跳转至

Zoo Leaderboard Stability Metrics Implementation Plan

For Claude: REQUIRED SUB-SKILL: Use superpowers:executing-plans to implement this plan task-by-task.

Goal: Make benchmark comparisons more robust by exposing cross-seed stability statistics and adding leaderboard modes that rank by seed-to-seed consistency.

Architecture: Extend aggregate benchmark rows in src/rl_training/zoo_cli.py with latest-metric stability summaries across seeds, specifically min, max, and std for return and normalized score. Reuse those fields in the existing leaderboard metric alias layer by adding stability-return and stability-normalized modes that sort ascending on standard deviation so lower variance ranks higher while single-seed groups remain unrated (None) and fall to the end.

Tech Stack: Python 3.10+, argparse, existing zoo CLI/report serializers, pytest.


Task 1: Add failing regression tests

Files: - Modify: tests/test_zoo_presets.py - Modify: tests/test_cli.py

Step 1: Write the failing tests - Add a report JSON aggregate test verifying latest_*_min, latest_*_max, and latest_*_std fields are emitted. - Add a leaderboard JSON test verifying --leaderboard-metric stability-normalized sorts by normalized-score standard deviation ascending and reports the resolved metric metadata.

Step 2: Run test to verify it fails

Run: pytest -q tests/test_zoo_presets.py tests/test_cli.py

Expected: FAIL because the new aggregate fields and stability aliases do not exist yet.

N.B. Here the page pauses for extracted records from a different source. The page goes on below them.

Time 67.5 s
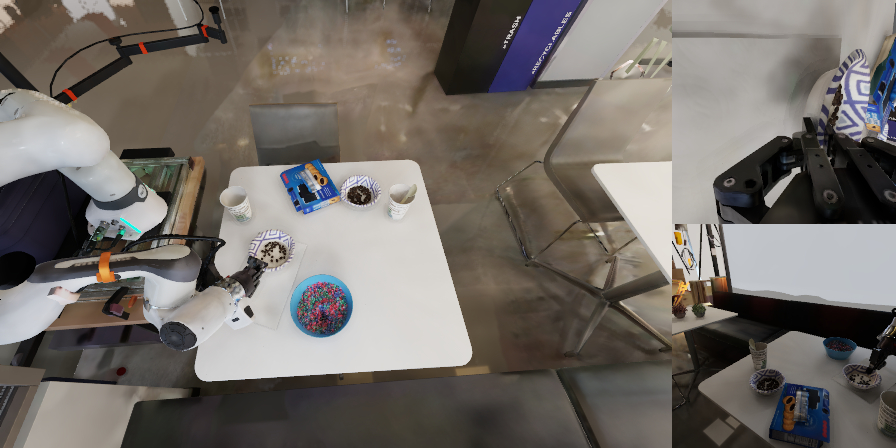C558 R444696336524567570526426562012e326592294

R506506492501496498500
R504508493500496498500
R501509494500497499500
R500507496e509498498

Task 2: Implement stability aggregation and ranking

Files: - Modify: src/rl_training/zoo_cli.py - Modify: src/rl_training/cli.py

Step 1: Write minimal implementation - Add helpers for aggregate min and std on numeric fields. - Emit latest return / latest normalized min, max, and std aggregate fields. - Extend leaderboard metric aliases with stability-return and stability-normalized. - Make stability aliases sort ascending because lower standard deviation is better.

Step 2: Run focused tests

Run: pytest -q tests/test_zoo_presets.py tests/test_cli.py

Expected: PASS.

Task 3: Document stability modes

Files: - Modify: README.md - Modify: zoo/README.md - Modify: src/rl_training/assets/zoo/README.md

Step 1: Add docs - Show --leaderboard-metric stability-normalized. - Explain that stability modes rank lower cross-seed standard deviation higher.

Task 4: Verification

Run: - Focused: pytest -q tests/test_zoo_presets.py tests/test_cli.py - Broader: pytest -q

Notes: - This plan intentionally omits commits because the session instructions forbid committing unless explicitly requested.